1,4-Bis(trichloromethyl)benzene
- Names: Preferred IUPAC name 1,4-Bis(trichloromethyl)benzene

Identifiers
- CAS Number: 68-36-0;
- 3D model (JSmol): Interactive image;
- ChEMBL: ChEMBL3182002;
- ChemSpider: 5997;
- ECHA InfoCard: 100.000.624
- EC Number: 200-686-3;
- PubChem CID: 6233;
- UNII: 42CH2735EU;
- CompTox Dashboard (EPA): DTXSID7026366 ;

Properties
- Appearance: white solid
- Density: 1.778 g/cm^{3}
- Melting point: 108–110 °C (226–230 °F; 381–383 K)
- Boiling point: 213 °C (415 °F; 486 K)
- Hazards: GHS labelling:
- Pictograms: GHS05: Corrosive GHS06: Toxic
- Signal word: Danger
- Hazard statements: H301, H311, H314, H331
- Precautionary statements: P260, P261, P264, P270, P271, P280, P301+P310, P301+P330+P331, P302+P352, P303+P361+P353, P304+P340, P305+P351+P338, P310, P311, P312, P321, P322, P330, P361, P363, P403+P233, P405, P501

= 1,4-Bis(trichloromethyl)benzene =

1,4-Bis(trichloromethyl)benzene is an organic compound with the formula C_{6}H_{4}(CCl_{3})_{2}. A white solid, it is prepared industrially by chlorination of para-xylene.
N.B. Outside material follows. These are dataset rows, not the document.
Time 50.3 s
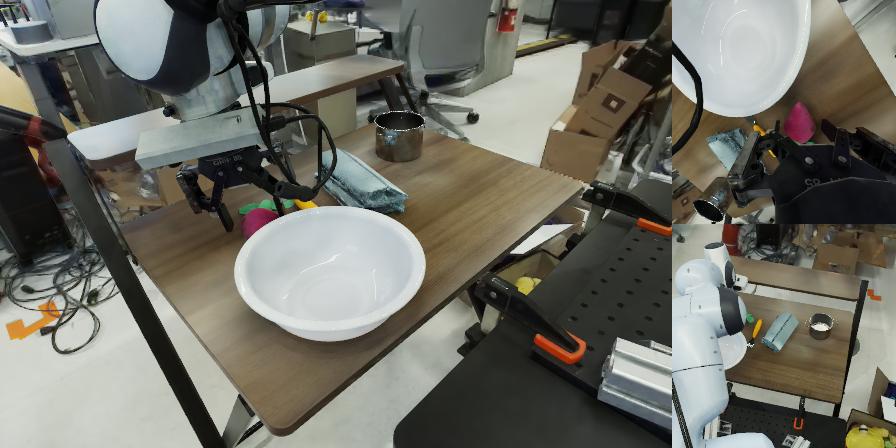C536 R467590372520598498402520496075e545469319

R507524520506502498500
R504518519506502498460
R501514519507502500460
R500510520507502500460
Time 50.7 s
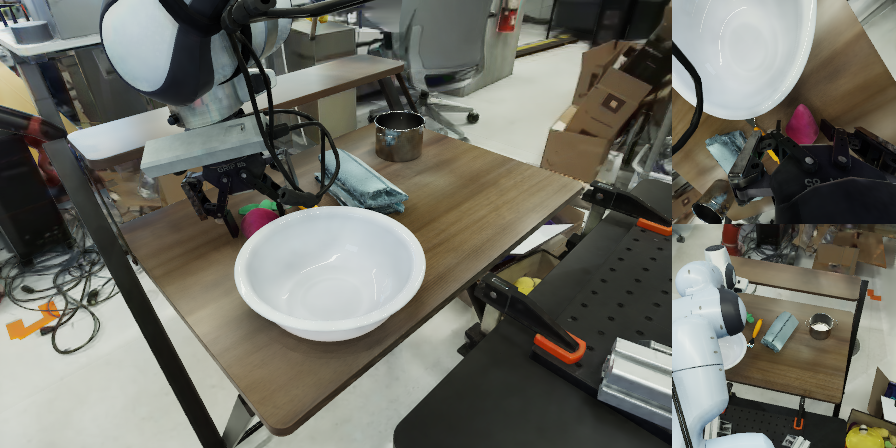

It reacts with terephthalic acid to give terephthaloyl chloride, a precursor to Kevlar. It also reacts with sulfur dioxide to give the same acid chloride and thionyl chloride. It reacts with hydrogen fluoride in 1,2-dichloroethane to form 1,4-bis(chlorodifluoromethyl)benzene in a yield of 79%.